Smurfit Kappa reports 8 per cent rise in revenues for 2013
Paper and packaging group to increase dividend by 50 per cent and looks to expand via acquisition in the Americas and Eastern Europe regions
Commenting on the group’s full year results Gary McGann, chief executive officer, said that the Americas was a strong source of earnings growth in 2013 and “continues to provide the group with geographic diversity and exposure to higher growth markets”. Photograph: Alan Betson /The Irish Times
Revenues rose by 8 per cent to €7.9 billion at Smurfit Kappa in 2013, as the paper and packaging group benefited from a lift in sales in the Americas and continued progress in its efforts to restructure its debt profile.
Earnings (EBITDA) grew by 9 per cent to €1.1 billion and the group reported a return on capital employed of over 13 per cent. Pre-tax profits fell by 8 per cent to €294 million. Smurfit Kappa will pay a final dividend of 30.75 cent for 2013, up by 50 per cent on 2012, “ reflecting confidence in the business”.
“With a weaker though improving year-on-year performance in Europe, the Americas has been a strong source of earnings growth in 2013 and continues to provide the group with geographic diversity and exposure to higher growth markets,” said Gary McGann, Smurfit Kappa Group CEO.
In the fourth quarter of 2013, earnings rose to €291 million, slightly behind forecasts, on revenue of €2 billion. Pre-tax profits soared by 91 per cent to €62 million.
European corrugated packaging operations showed good growth in 2013, with box volumes up 2 per cent year-on-year and the group is progressing with box price increases through the fourth quarter and into 2014.
“The good volume result was achieved despite low macroeconomic growth and reflects organic growth with our customers and specific market share wins,” Mr McGann said.
Improved containerboard demand coupled with stable supply side conditions and a steady old corrugated containers (‘OCC’) market supported a recovery in testliner prices although the group noted that despite increasing testliner pricing, margins have still not adequately recovered due to consistently higher input costs.
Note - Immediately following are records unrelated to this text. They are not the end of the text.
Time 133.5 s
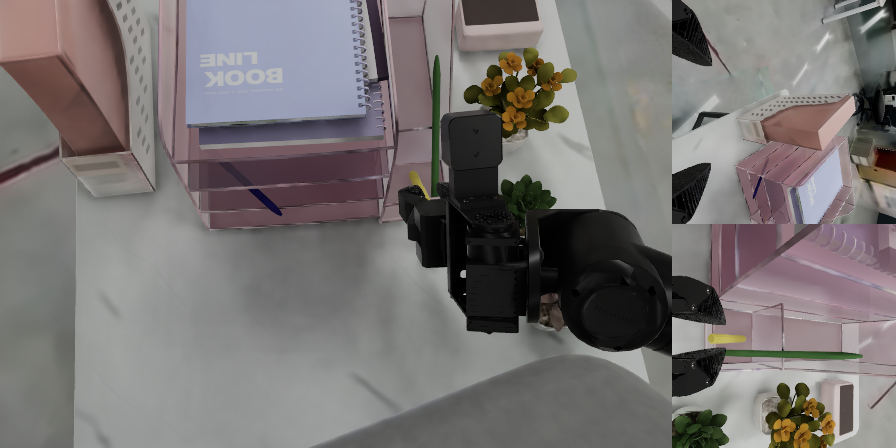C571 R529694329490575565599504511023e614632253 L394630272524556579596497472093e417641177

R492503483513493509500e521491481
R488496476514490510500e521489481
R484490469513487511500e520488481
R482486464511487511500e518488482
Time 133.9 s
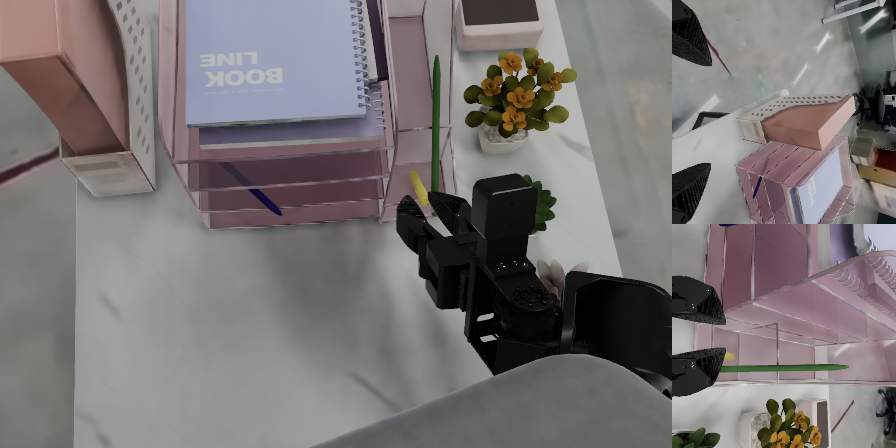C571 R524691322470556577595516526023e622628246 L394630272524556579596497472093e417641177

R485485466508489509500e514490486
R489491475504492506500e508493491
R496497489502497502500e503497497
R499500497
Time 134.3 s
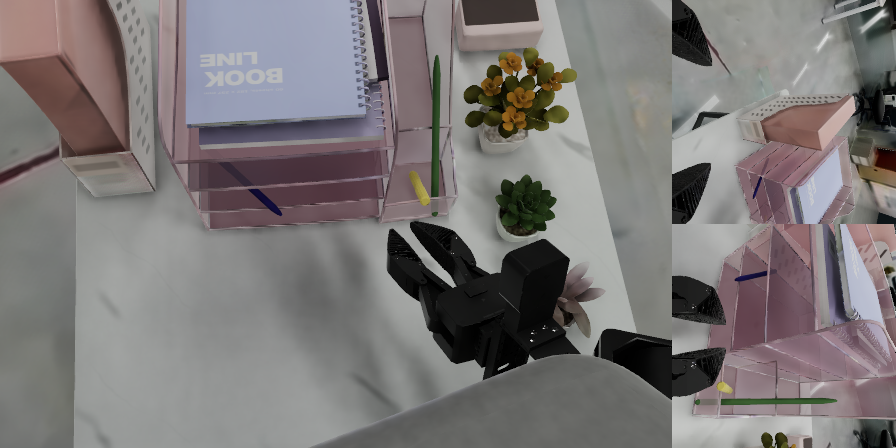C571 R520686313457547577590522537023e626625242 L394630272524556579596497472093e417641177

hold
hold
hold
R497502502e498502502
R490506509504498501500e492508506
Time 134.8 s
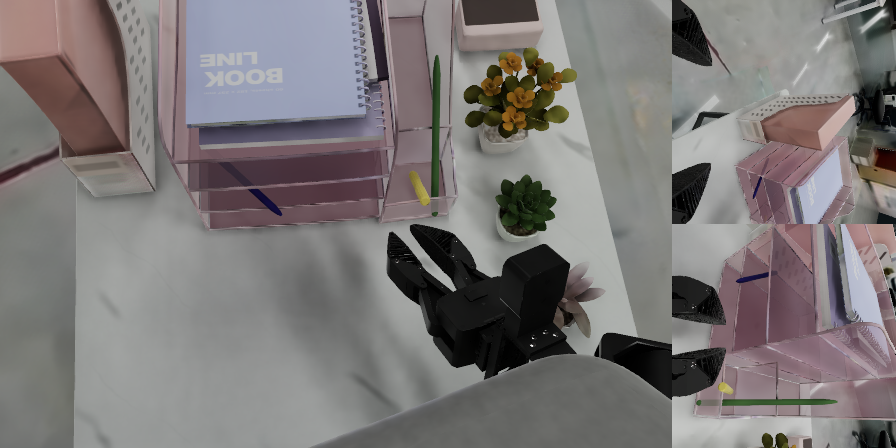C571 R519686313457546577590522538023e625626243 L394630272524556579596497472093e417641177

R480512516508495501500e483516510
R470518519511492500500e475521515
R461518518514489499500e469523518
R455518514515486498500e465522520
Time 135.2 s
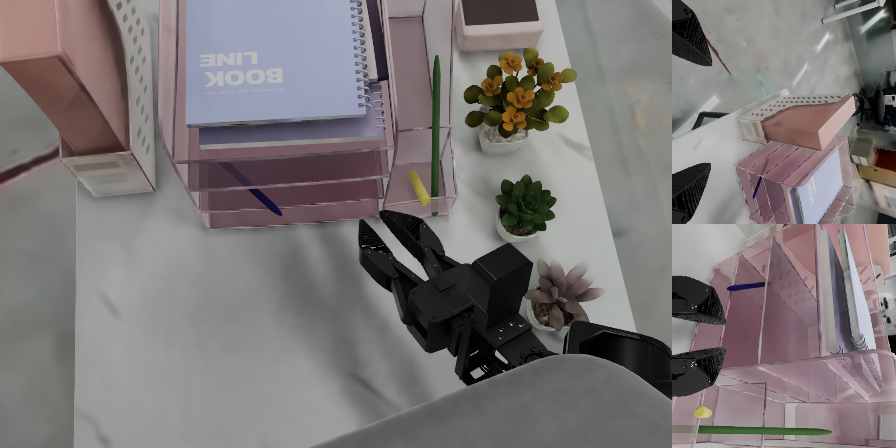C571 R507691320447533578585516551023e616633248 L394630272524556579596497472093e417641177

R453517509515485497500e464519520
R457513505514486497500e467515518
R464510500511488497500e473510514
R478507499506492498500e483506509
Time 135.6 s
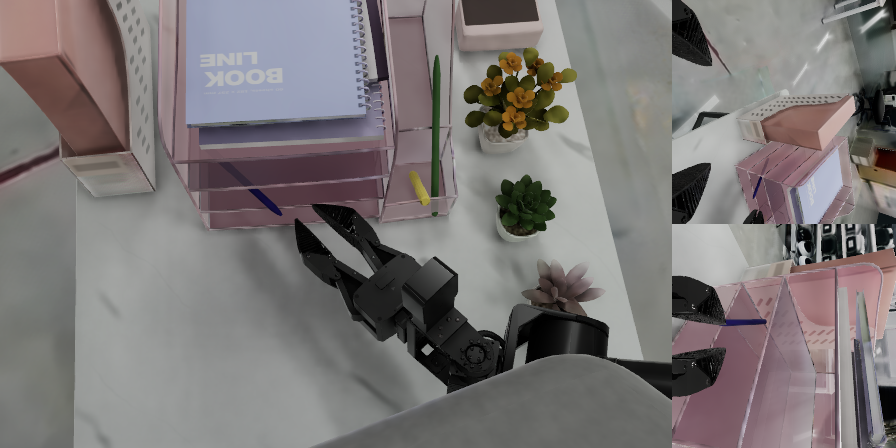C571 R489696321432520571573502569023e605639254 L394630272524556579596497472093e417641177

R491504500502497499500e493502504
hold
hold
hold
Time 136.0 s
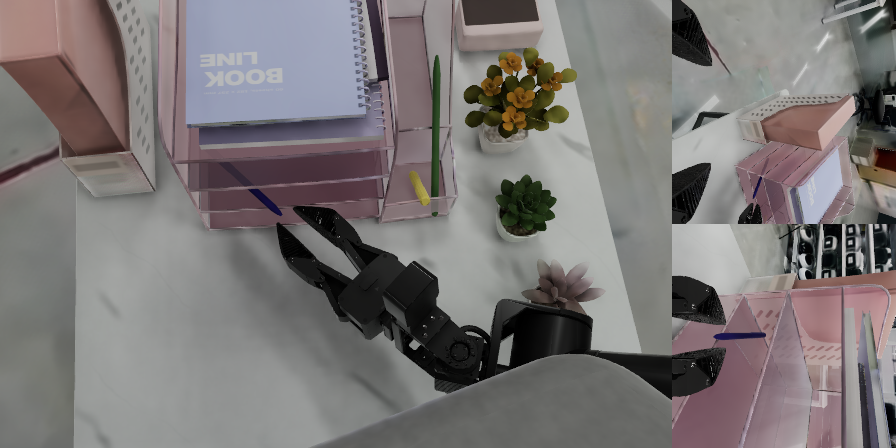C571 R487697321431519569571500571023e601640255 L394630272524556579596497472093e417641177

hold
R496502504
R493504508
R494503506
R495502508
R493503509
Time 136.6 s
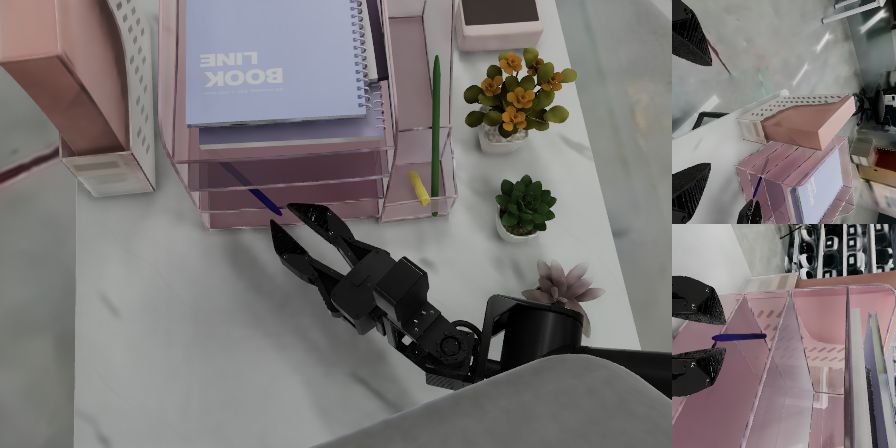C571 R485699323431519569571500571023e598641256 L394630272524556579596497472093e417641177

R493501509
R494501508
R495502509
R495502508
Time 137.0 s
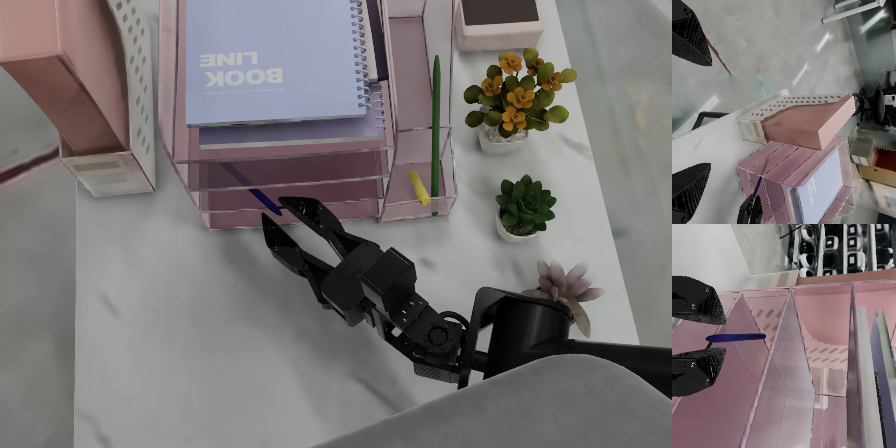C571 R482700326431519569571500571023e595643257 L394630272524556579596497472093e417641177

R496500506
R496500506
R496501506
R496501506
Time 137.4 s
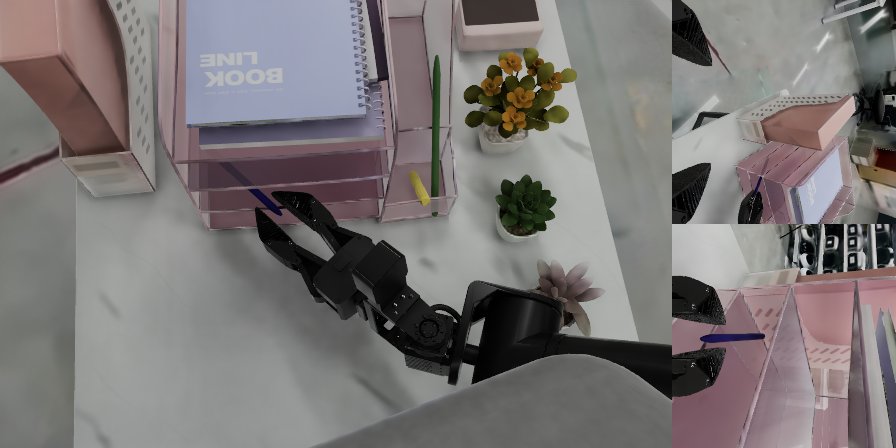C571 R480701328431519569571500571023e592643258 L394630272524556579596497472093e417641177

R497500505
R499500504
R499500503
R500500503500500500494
In the Americas region, operations performed well, with reported volume growth of over 2 per cent year-on-year in spite of some economic difficulties, although the group pointed to some potential risk in Venezuela.
During 2013 the group completed its main financial restructuring activity, moving from being a leveraged company to achieving a corporate credit profile. “As a consequence, the profile of the group has fundamentally changed and the progress made offers the company a wide range of strategic and financial options,” said Mr McGann. The group’s full year 2013 net debt / EBITDA ratio stood at 2.37 times, as debt reduction was made possible by the group’s strong free cash flow generated through “a robust operational performance and decisive capital allocation”.
“Debt paydown and re-financing activities undertaken to date have resulted in a € 120 million reduction in annualised cash interest since the IPO and boosts available free cash flow.”
Barry Dixon, an analyst with Davy Stockbrokers, said that this change in capital allocation strategy is the most beneficial from a shareholder perspective. “For a long time, the company used its strong cash generation to pay down debt. Now that the balance sheet has been repaired, shareholders should really start to get the benefit of the cash. Most immediately, this is apparent from the 50 per cent increase in the dividend,” he said.
Smurfit Kappa hopes to expand its operations in the high growth regions of the Americas and Eastern Europe through “accretive acquisitions, together with innovation and differentiation initiatives already underway in our current business”.
Looking to 2014, based on the current macro-economic outlook, the group expects to achieve continued earnings growth, and Smurfit Kappa will look to “further optimise its integrated European operations and to increase its unique Americas exposure through the use of its strong balance sheet and its proven management”.